家裡供奉的媽祖點明了:當乩童或出家,二選一!他曾短暫出家,進入佛教團體學習工作。

「(被抓乩後)有各種複雜的情緒,沒有人告訴你可以怎麼做,跟神明拔河的過程中,身心壓力都蠻大的,就是這時候接觸到佛教。那時覺得佛教沒有太多神意或通靈的概念,比較依靠自身智慧來應對事情。其實有點像希望躲進佛門世界,去避掉體質帶來的混亂。」

然而,佛門沒有磨掉他愛自由的天性,「如果換上袈裟,有許多需要幫助的人,可能會將他視為『師父』,無法用平等的身份對話。」幾經波折,他還是順著自己,也順從天意,脫掉袈裟回到俗世,為民眾消災解厄。

乩身雖被視為神明代言人,實務上可能更近似客服。楊庭俊說不乏有人抱著「我來考考你」的心態來問事,就想知道靈不靈。看來考考男不只存在於兩性關係,連神明都不放過。

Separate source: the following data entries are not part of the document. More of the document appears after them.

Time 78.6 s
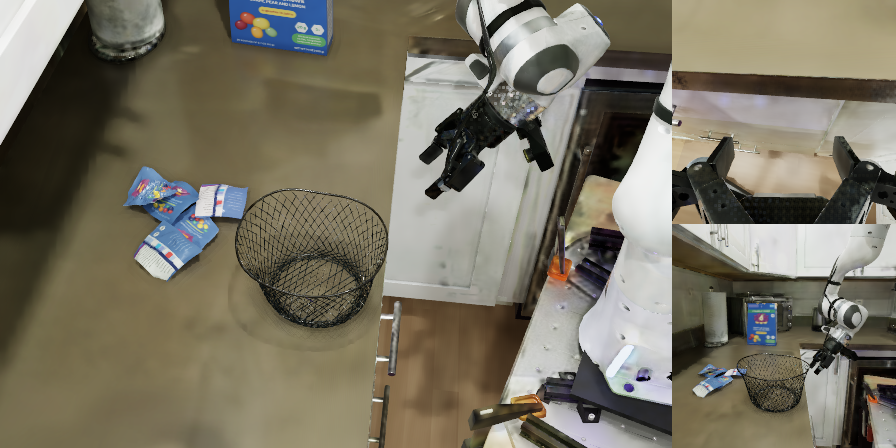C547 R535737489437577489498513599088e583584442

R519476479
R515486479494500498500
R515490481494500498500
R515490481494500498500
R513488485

但堂堂神明被考驗,難道不會起tu̍h-lān(俗寫賭爛)嗎?「神明的態度比較像是:你信,我才幫你啊。幫你第一次,可能是要讓你信服,如果一直不相信,那還是請你去找別人。」

說到「信」,有人就直接聯想到迷信。不過其實「信」常常是輕的卻篤定的。心頭煩悶時想去廟裡走走,在車上別上平安符,年初時為家人燒三柱清香祈福……臺灣人的信仰,多半是生活裡再日常不過的行程,而不是要傾家蕩產地追捧誰。

入世的雲遊四海  修行也要投保和投資

但這些信仰的日常,未必每人都能輕易取得。「有人覺得自己罪業深重,有人因為從事特殊職業而不敢走進廟裡。如果我只是一直在廟裡,就無法接觸到這些跨不進來的人。廟裡不缺人來做服務,我才用雲遊四海的方式,哪裡有需要,就到哪裡去。」

務實的問題來了,請他辦事有公定價或隨喜嗎?豈料楊庭俊早被神明指示要分文不取,還是得靠找些體制內的工作,才能維持雲遊四海的寫意,發展出各種斜槓技能。他會主持、表演、攝影,參與地方政府文化計劃,還當過牙醫診所小編做短影音,訪談當時還正在找工作。

雲遊四海不能只靠技藝傍身,還得做好風險管理。某次工作受傷後,促使他買了保險,最近更開始考慮投資。「我還是會用存股比較穩當的方式進行啦!」還好,否則如果他滿手臺積電,聽起來好像有點那個。

遊牧廟公的飄浪,不能美化成仙風道骨的浪漫,內裡全是現實世界鍛鍊出的肌力支撐著。就像你我一樣,想辦法踩穩每一步,只要活著,日日都是修行。